After viewing this interesting video you have to remember that REN 2010 is a catalyst for this violence. Students are torn from the schools where teachers have mentored and supported them for years. Then in many cases their homes are knocked down and they have to move to neighborhoods that they are not familiar with.

In many cases poor minority people are moving into uppity neighborhoods where they are resented because of cultural components. In the African American community there are two separate cultures often at odds with each other. Mix in the rival gang problem and you have a total nightmare.

Those people at the top who think they can move people around like pawns in a sick chess game are responsible for the deaths and mayhem they have created in Chicago.

Just imagine being poor, living in the projects with little parental guidance and many times no parents (due to incarceration and early deaths) and having the only stability you have ripped from under you every few years.

The architect of REN 2010 must have been an insensitive monster.

November 28, 2009 at 12:31 AM

By: George N. Schmidt

Insensitive monsters have names: Daley, Duncan, Huberman, Scott, Williams

"The architect of REN 2010 must have been an insensitive monster..." (Zeta, above).

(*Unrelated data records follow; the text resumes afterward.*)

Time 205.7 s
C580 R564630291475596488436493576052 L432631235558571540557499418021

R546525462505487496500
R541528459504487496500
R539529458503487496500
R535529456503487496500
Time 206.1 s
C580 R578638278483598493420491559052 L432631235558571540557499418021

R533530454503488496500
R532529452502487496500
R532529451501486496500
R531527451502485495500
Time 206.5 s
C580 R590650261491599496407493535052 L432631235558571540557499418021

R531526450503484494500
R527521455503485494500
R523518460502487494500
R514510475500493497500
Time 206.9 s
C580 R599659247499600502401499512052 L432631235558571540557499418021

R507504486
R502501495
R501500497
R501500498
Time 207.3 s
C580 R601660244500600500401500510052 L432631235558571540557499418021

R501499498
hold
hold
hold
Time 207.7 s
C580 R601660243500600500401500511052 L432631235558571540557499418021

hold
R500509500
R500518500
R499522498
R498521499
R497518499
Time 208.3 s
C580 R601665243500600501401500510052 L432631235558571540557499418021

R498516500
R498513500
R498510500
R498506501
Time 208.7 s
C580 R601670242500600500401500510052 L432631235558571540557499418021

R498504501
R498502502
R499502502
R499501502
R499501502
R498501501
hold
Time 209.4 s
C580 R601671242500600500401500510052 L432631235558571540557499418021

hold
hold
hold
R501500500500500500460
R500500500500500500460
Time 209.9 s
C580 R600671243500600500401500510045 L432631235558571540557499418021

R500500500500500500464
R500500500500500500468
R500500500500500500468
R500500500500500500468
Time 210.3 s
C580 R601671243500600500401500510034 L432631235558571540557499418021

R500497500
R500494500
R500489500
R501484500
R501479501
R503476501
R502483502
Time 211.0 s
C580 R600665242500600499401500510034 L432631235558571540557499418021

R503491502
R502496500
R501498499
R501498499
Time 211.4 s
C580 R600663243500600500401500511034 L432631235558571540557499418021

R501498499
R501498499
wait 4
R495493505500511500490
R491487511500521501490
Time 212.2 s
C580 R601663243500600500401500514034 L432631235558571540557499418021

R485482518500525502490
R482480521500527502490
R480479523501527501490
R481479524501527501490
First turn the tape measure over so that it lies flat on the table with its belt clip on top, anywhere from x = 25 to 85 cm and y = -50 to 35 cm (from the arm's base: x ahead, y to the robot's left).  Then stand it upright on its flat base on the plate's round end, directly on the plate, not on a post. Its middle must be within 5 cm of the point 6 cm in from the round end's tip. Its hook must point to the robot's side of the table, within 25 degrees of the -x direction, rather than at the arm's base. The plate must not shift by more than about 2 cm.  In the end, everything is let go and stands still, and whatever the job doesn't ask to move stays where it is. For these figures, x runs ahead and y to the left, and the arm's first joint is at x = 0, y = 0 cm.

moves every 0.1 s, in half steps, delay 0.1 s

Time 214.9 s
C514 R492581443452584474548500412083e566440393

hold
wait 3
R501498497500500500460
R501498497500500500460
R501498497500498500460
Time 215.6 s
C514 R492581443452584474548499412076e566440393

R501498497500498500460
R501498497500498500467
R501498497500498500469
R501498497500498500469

True. Let's name them, though, so they do not remain anonymous. The primary architects and implementers of Renaissance 2010 (which is soon to become Renaissance 2015) have names:

Richard M. Daley

Arne Duncan.

Michael Scott.

Ron Huberman.

Rufus Williams.

Followed by the staff in the Office of New Schools (every last one of them) and the six surviving members of the Chicago Board of Education: Norman Bobins; Tariq Butt; Alberto Carrero; Peggy Davis; Clara Muñana; and Roxanne Ward.

Every one of those people is a crazed cult type: Ayn Rand fundamentalism. They have spent more time juicing and moaning over their well worn copies of "Atlas Shrugged" than over anything to do with real democratic public schools. Name their crimes, but also name each of them.